The encoder ratio rather than encoder resolution is set with the ERESn IOC macros, this is a string like 400/4096
and bears no direct relation to the EPICS motor record ERES
. As the mclennan driver pretends to be open loop (no encoder present as per MSTA
field) whatever mode it is running in, the motor record ERES
is not actually used and is set to 0
in the st.cmd
and will then display as the same value as motor record MRES
when later viewed. So ignore the encoder resolution value displayed on the motor record screen.

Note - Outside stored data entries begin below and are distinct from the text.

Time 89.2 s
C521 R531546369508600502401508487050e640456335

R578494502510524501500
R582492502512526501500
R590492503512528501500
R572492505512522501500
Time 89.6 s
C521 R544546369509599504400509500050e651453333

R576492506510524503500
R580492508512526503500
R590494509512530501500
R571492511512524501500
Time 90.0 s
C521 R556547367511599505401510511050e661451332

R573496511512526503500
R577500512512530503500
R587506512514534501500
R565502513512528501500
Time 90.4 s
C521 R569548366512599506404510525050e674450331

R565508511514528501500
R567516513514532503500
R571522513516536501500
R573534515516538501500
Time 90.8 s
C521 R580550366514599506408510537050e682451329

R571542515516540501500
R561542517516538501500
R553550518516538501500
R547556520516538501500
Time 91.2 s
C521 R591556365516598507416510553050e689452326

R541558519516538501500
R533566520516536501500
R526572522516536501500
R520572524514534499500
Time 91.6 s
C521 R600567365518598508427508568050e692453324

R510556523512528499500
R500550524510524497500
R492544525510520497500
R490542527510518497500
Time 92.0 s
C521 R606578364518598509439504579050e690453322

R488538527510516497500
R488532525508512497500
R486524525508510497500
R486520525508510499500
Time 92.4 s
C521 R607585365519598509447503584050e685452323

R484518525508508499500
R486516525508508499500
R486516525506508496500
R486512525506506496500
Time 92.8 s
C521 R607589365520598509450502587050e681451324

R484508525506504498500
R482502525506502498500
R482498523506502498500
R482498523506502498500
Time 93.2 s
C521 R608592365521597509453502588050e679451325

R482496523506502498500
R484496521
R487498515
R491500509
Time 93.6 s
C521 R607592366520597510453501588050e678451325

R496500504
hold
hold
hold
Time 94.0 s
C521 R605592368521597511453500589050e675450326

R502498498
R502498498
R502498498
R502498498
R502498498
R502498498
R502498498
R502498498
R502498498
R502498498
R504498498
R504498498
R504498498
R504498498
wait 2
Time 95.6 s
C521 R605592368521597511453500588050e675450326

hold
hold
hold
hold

The encoder ratio written M/E
is providing motor_steps_per_revolution / encoder_steps_per_revolution
, in SECI/labview this was referred to as Numerator / Demoninator
. So actual_position_steps = encoder_steps_readback * encoder_ratio
. For closed loop (encoder feedback) controller mode to work this ratio needs to be correct so that commanded_motor_steps_moved = encoder_steps_moved * encoder_ratio
, if the ratio isn't right the motor will fail to get position leading to many retries and an error. It is possible to work out the ratio by e.g. going to motor console (PuTTY/hterm), doing a small MR relative move and comparing command position (CP) and actual position (AP). dbior
command on an ioc window now shows these values, as does the QP
command at the motor low level serial interface. The Raw encoder steps is IP
or Input Position
which is scaled by encoder ratio to give actual (AP) position. If encoder and motor move in opposite directions, add a minus sign to encoder ratio.
The McLennan motor velocity is set with the VELOn IOC macros, the value set is in mm/second
, same units as EPICS motor record uses.
The IOC macro ACCLn for acceleration is the the number of seconds under linear acceleration to reach maximum speed, the same convention as the EPICS motor record (The acceleration value on the device itself is the acceleration in units of step/s^2
, this is calculated in the IOC as velocity divided by the product of the motor resolution and ACCL value).
See Set the raw position of the motor without moving it
There are several homing modes on the McLennan set via the HOME
macro. The choice of mode depends on the motor, modes 1 and 3 (constant velocity homes to limit switches) are controlled in software by SNL, others by controller HD
(home to datum) command. Modes are:
- 0: Controller does internal home to an external home signal (not normally used).
- 1: Do a reverse constant velocity move (jog) until limit switch is hit, but do not zero the motor (this is deprecated)
- 2: Do a hardware reverse (-) direction search for a home signal and then zero the motor
- 3: Do a reverse constant velocity move (jog) until limit switch is hit then zero the motor.
- 4: Do a hardware forward (+) direction search for a home signal and then zero the motor
- 5: Move to forward limit, do a hardware reverse direction search for a home signal and then zero the motor
- 6: Move to reverse limit, do a hardware forward direction search for a home signal and then zero the motor
The constant velocity move uses JVEL and is set to be a 1/10 of the normal velocity unless the macro is set to change it.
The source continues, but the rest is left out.